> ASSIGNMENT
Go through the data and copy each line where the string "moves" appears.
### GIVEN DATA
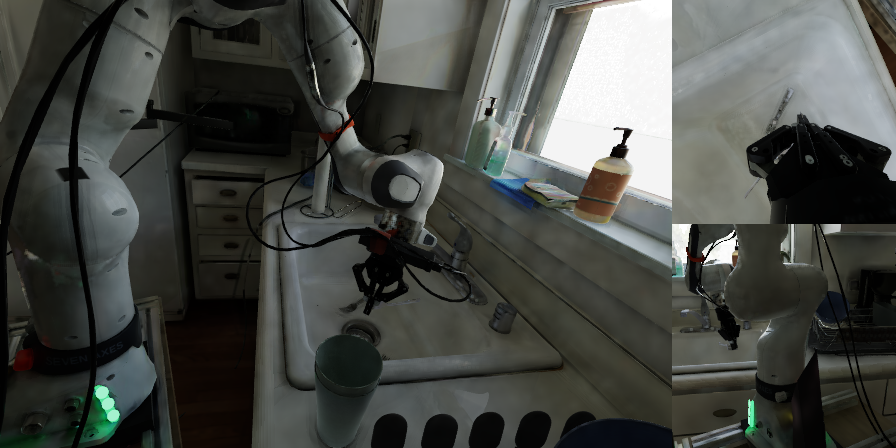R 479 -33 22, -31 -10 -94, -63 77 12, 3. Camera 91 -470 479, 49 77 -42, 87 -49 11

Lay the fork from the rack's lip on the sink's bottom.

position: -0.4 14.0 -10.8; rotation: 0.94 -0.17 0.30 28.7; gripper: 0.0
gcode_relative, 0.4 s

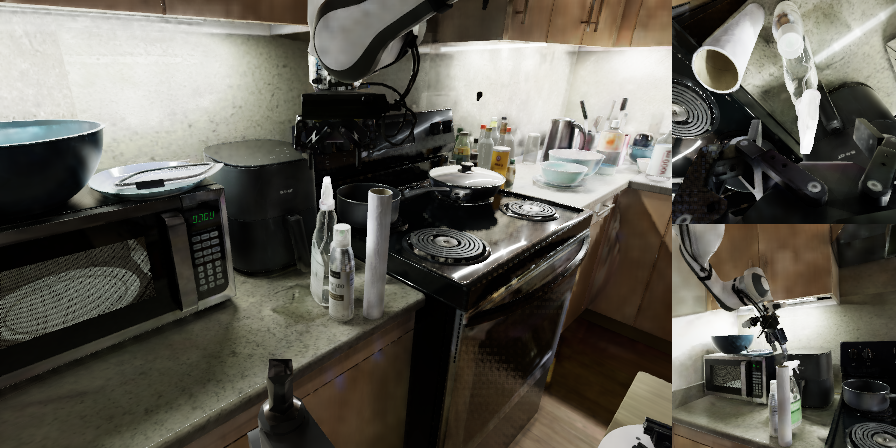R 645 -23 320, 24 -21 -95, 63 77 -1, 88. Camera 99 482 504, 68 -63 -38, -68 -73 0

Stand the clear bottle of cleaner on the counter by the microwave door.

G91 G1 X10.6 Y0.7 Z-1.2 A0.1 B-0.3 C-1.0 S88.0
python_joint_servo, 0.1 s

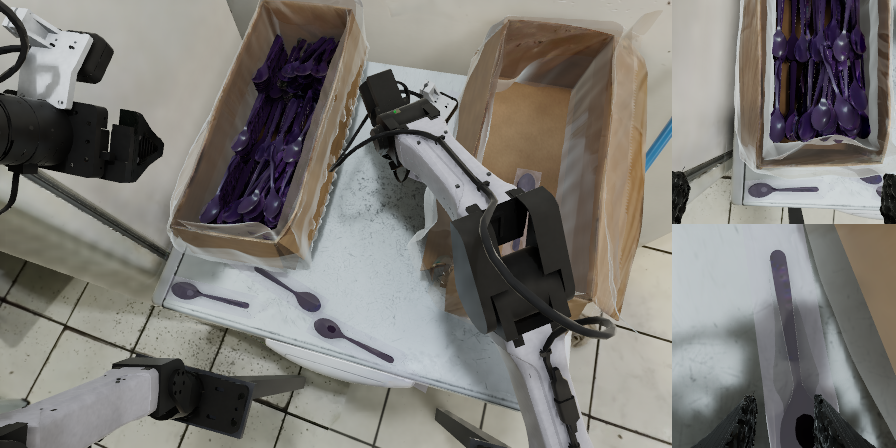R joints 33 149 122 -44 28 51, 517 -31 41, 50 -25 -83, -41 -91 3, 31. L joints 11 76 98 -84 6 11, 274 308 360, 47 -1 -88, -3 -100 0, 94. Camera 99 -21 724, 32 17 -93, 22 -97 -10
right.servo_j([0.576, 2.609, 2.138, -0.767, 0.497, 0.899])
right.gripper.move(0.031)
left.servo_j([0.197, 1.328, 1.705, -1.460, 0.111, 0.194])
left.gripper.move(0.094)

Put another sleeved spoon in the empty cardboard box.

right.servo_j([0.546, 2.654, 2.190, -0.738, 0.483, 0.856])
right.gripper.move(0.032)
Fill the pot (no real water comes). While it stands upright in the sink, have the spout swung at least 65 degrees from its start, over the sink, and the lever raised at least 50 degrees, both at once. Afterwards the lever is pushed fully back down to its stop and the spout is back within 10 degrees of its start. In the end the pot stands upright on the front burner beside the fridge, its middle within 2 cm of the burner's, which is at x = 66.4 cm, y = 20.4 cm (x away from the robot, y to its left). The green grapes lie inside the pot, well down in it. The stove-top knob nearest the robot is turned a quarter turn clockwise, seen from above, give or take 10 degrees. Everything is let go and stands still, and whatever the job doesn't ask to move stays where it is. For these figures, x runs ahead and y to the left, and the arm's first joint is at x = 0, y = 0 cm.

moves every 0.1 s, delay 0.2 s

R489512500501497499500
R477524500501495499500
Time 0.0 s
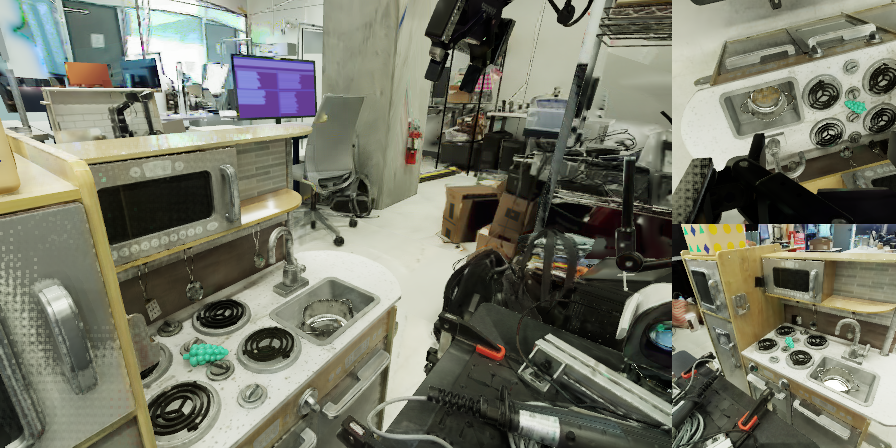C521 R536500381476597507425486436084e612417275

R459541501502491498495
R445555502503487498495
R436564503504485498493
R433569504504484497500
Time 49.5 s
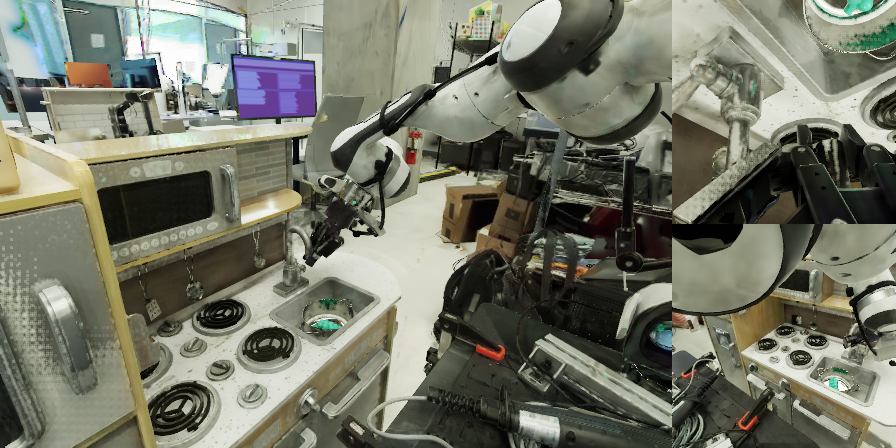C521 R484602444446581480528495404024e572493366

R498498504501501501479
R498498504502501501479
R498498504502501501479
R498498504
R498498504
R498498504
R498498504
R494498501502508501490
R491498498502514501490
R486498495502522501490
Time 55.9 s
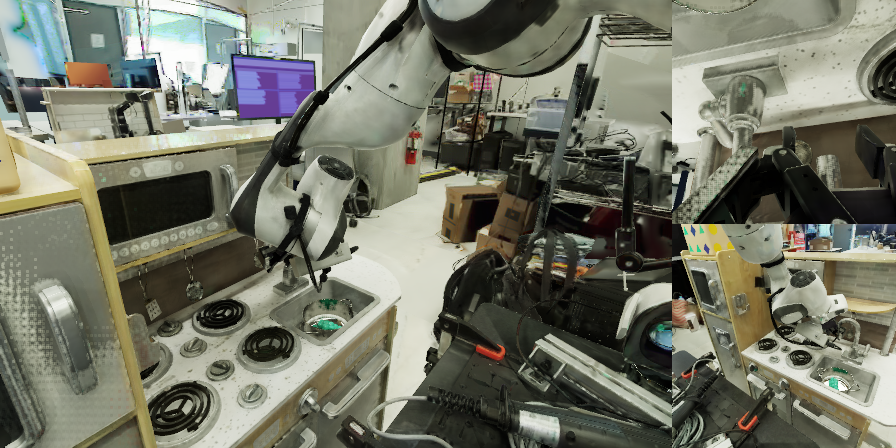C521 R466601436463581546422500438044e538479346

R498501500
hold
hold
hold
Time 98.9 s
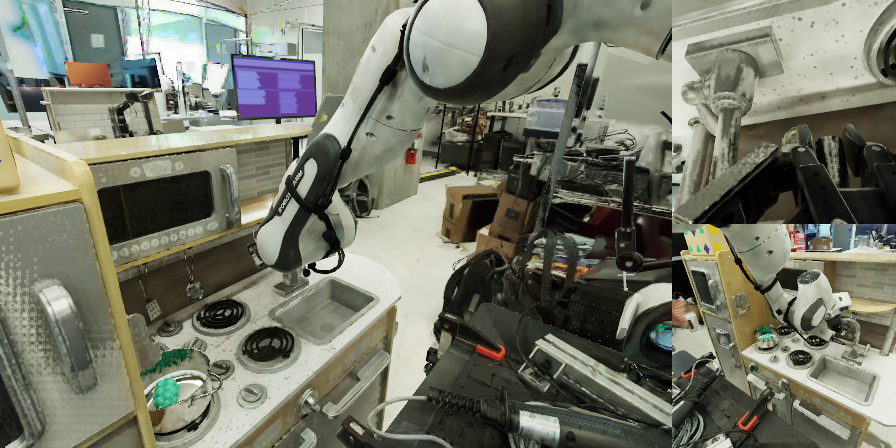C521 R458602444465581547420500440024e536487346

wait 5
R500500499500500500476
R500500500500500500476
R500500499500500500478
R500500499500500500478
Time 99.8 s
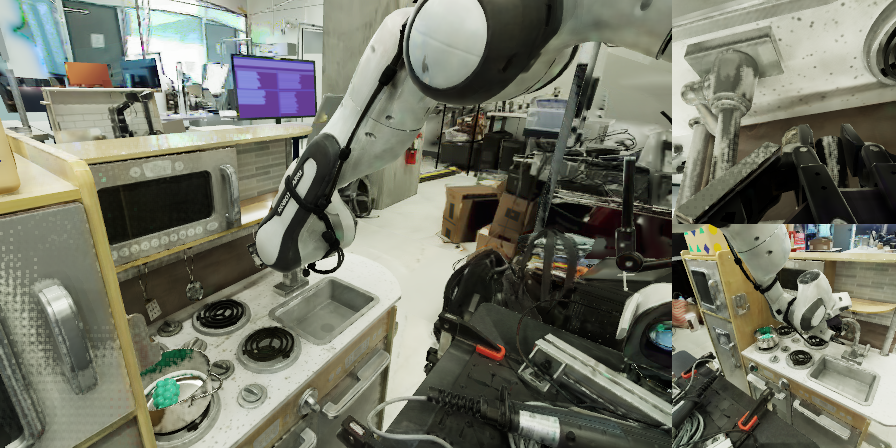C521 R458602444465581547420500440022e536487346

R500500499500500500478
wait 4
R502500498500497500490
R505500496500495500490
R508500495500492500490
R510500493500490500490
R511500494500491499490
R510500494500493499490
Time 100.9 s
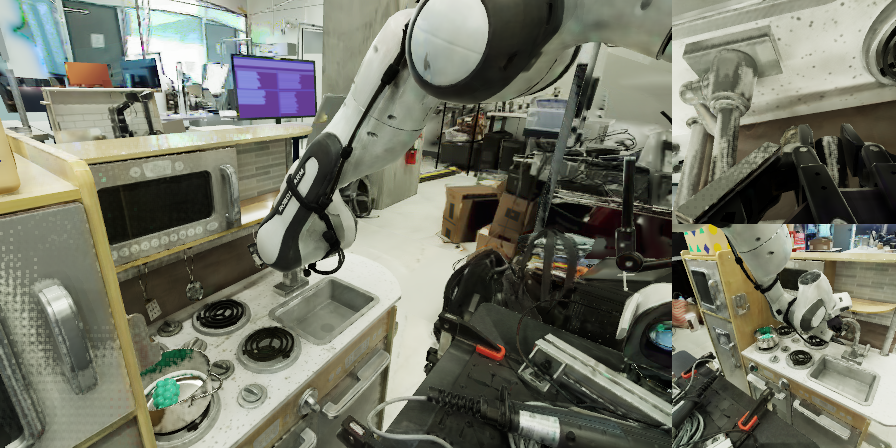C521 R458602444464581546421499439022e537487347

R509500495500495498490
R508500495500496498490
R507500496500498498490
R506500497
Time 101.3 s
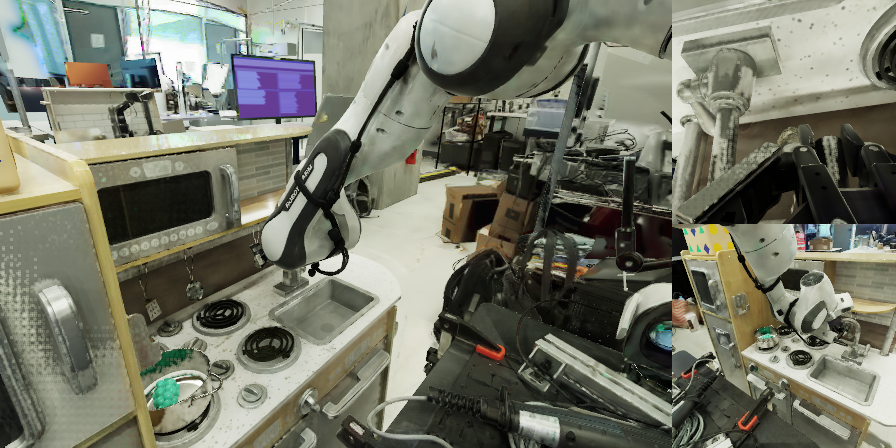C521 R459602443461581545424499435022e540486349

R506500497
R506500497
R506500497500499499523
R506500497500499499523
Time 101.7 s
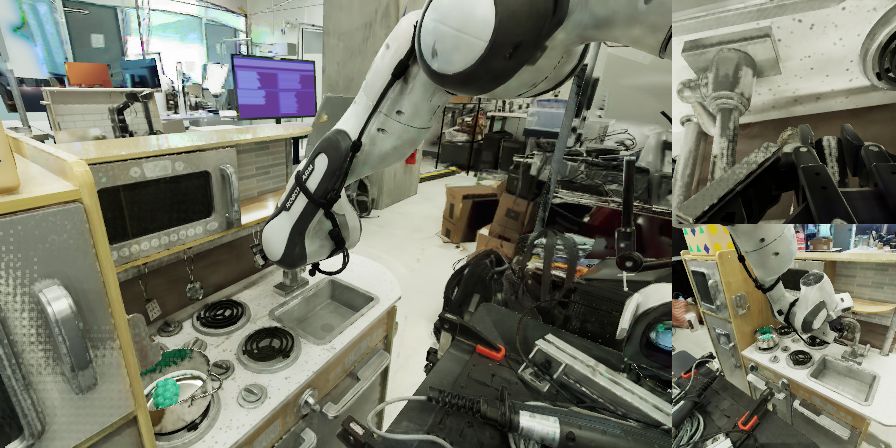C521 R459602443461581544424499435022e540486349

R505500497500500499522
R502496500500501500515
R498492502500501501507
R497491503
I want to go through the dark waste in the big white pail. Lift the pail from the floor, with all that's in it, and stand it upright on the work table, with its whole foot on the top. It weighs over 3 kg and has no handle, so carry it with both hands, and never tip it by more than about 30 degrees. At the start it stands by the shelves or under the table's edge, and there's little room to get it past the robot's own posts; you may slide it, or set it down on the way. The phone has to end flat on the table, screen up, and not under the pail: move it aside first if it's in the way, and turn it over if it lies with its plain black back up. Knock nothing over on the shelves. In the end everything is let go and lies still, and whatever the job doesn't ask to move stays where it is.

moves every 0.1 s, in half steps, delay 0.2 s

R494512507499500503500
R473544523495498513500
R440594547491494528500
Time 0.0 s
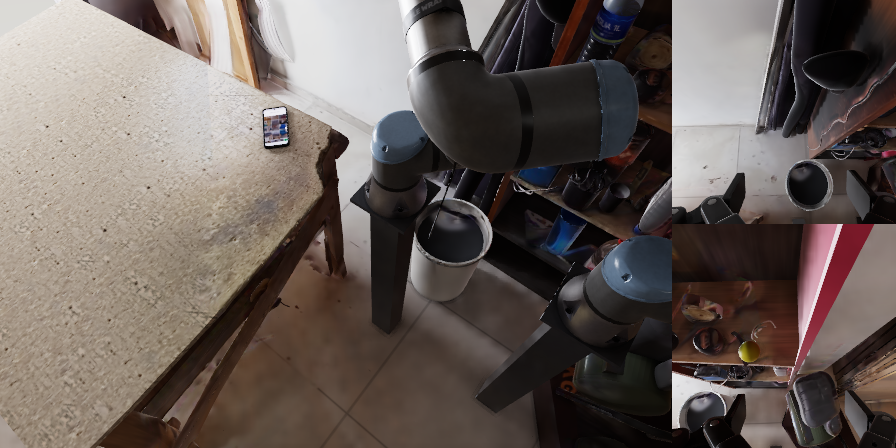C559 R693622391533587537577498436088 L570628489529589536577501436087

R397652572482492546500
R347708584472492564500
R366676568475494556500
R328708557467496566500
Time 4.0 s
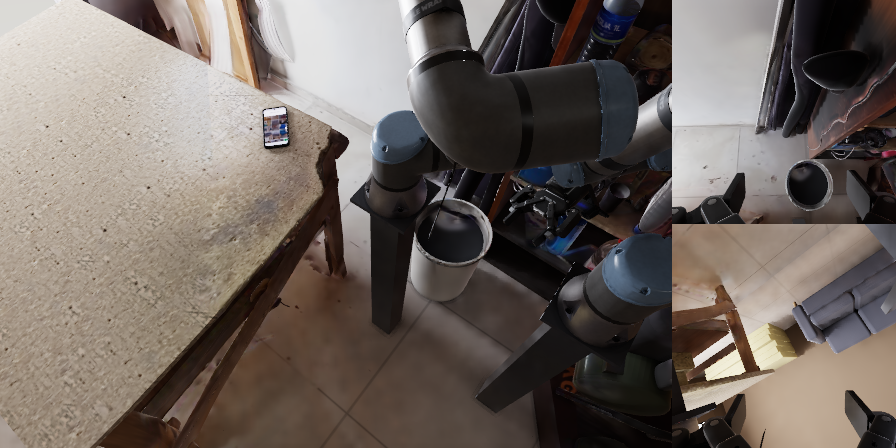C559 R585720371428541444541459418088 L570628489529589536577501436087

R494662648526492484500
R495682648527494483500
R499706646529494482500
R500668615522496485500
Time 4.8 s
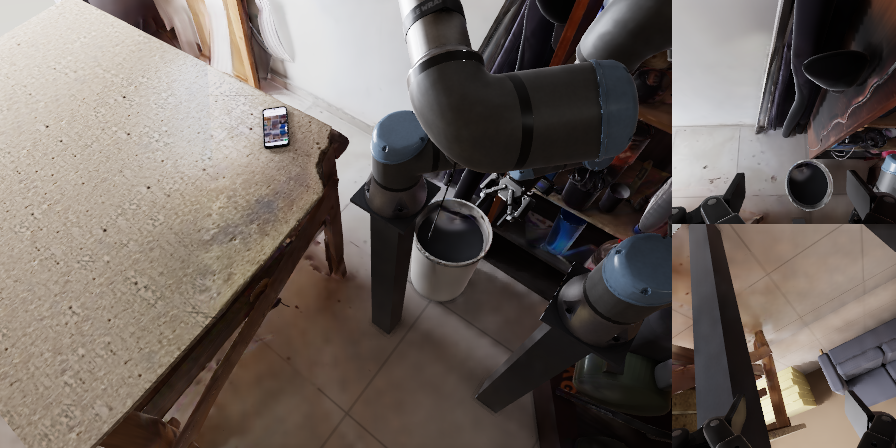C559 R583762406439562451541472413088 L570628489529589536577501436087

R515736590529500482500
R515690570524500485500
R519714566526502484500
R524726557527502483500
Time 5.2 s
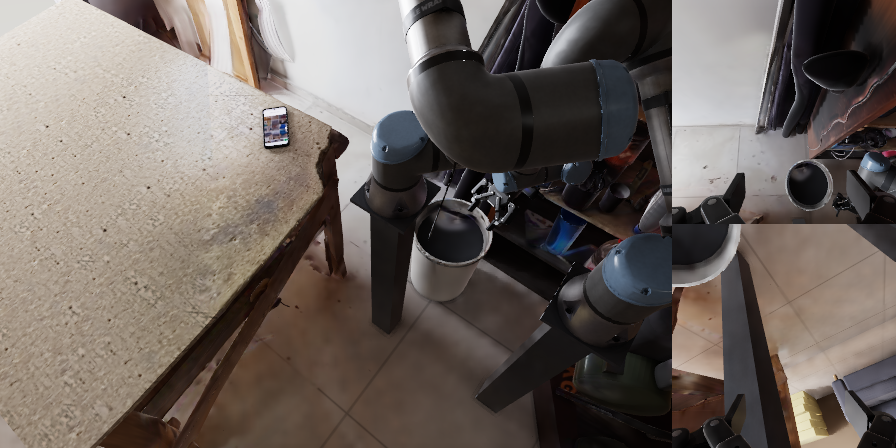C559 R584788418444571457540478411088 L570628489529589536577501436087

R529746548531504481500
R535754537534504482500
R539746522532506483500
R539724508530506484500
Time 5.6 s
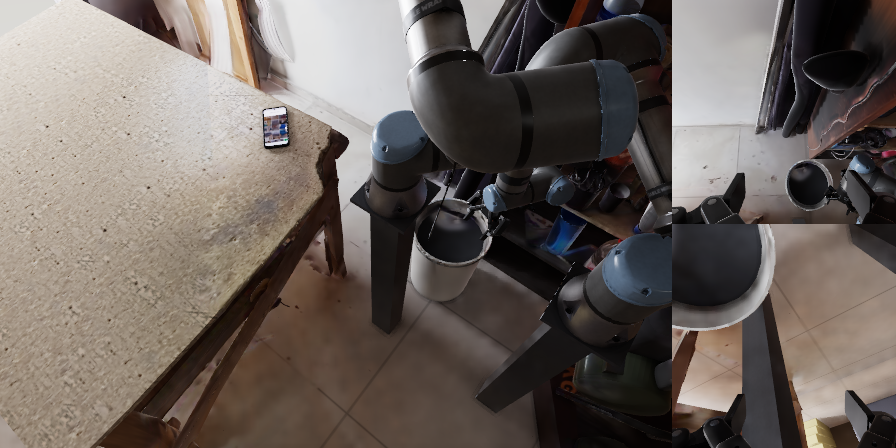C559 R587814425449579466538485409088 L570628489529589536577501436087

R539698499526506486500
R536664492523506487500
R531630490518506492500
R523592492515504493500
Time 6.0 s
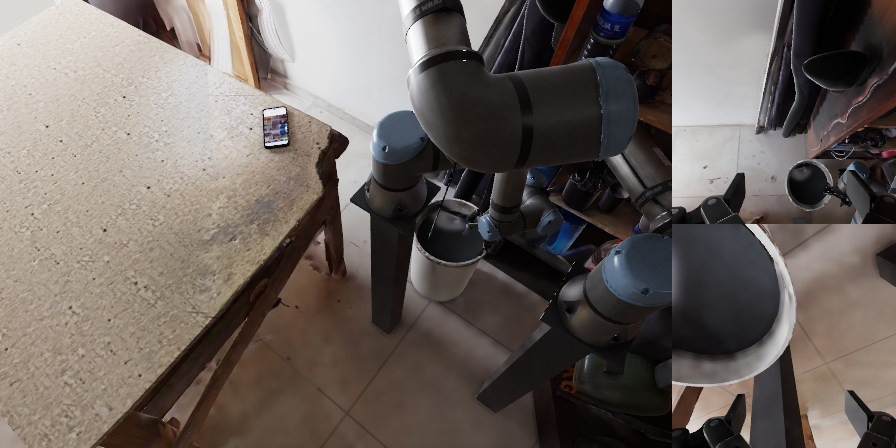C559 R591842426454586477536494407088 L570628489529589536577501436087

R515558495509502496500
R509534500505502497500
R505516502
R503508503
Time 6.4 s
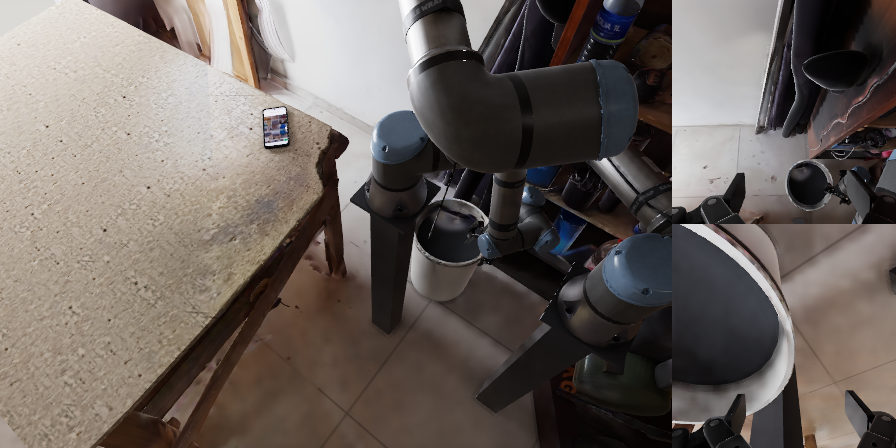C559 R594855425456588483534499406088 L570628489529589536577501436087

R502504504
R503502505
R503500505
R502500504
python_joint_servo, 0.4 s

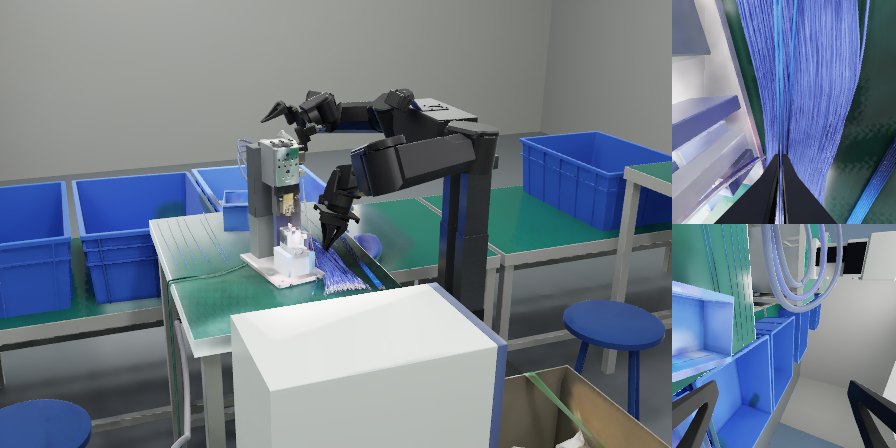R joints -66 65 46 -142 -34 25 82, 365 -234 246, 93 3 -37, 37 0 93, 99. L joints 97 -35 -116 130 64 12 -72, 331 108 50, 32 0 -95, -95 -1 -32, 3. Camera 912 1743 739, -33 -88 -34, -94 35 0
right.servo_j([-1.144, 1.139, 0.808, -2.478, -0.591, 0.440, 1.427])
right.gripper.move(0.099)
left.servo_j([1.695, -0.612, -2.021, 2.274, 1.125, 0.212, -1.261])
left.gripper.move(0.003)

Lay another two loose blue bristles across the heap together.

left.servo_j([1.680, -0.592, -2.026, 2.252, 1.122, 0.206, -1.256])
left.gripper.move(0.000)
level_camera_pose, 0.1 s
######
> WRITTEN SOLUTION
moves every 0.1 s, delay 0.2 s
moves every 0.1 s, in half steps, delay 0.2 s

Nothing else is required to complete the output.